Bairaktari E T, Tzallas C S, Tsimihodimos V K, Liberopoulos E N, Miltiadous G A, Elisaf M S
Biochemistry Laboratory, University Hospital, Ioannina, Greece.
J Cardiovasc Risk. 1999 Apr;6(2):113-6. doi: 10.1177/204748739900600208.
To evaluate and compare the influences of micronized fenofibrate and atorvastatin on serum lipid profile, including lipoprotein(a) levels, and on fibrinogen levels in a large group of patients with primary mixed hyperlipidemia (serum total and low-density lipoprotein cholesterol levels > 240 and 160 mg/dl, respectively, and serum triglyceride level > 200 mg/dl).
This was a 16-week, open-label, parallel-design study conducted in our lipid clinic.
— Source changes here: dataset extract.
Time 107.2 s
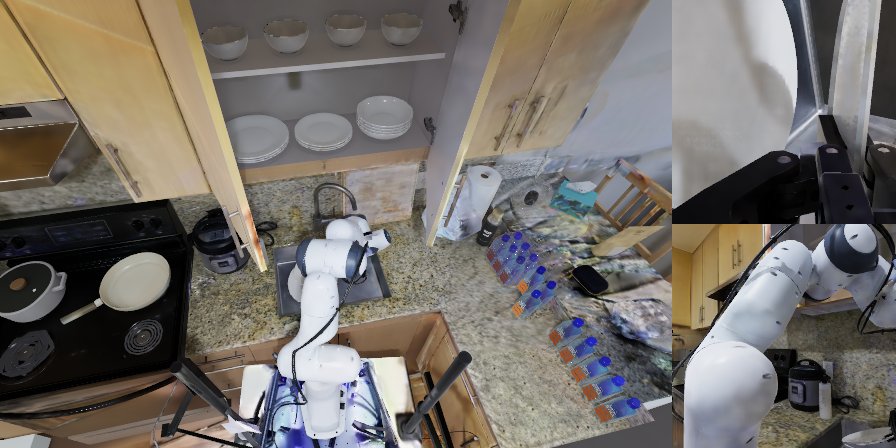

After a 6-week dietary baseline phase, we implemented a treatment phase, during which patients received 10 mg/day atorvastatin (n = 45) or 200 mg/day micronized fenofibrate (n = 46) for 16 weeks. Patients were assigned to one of the drugs in sequential orders. Serum lipid profiles, including levels of lipoprotein(a) and fibrinogen, as well as muscle and liver enzymes, were measured during screening, and during weeks -4, -2, 0, 8, and 16 of the treatment period.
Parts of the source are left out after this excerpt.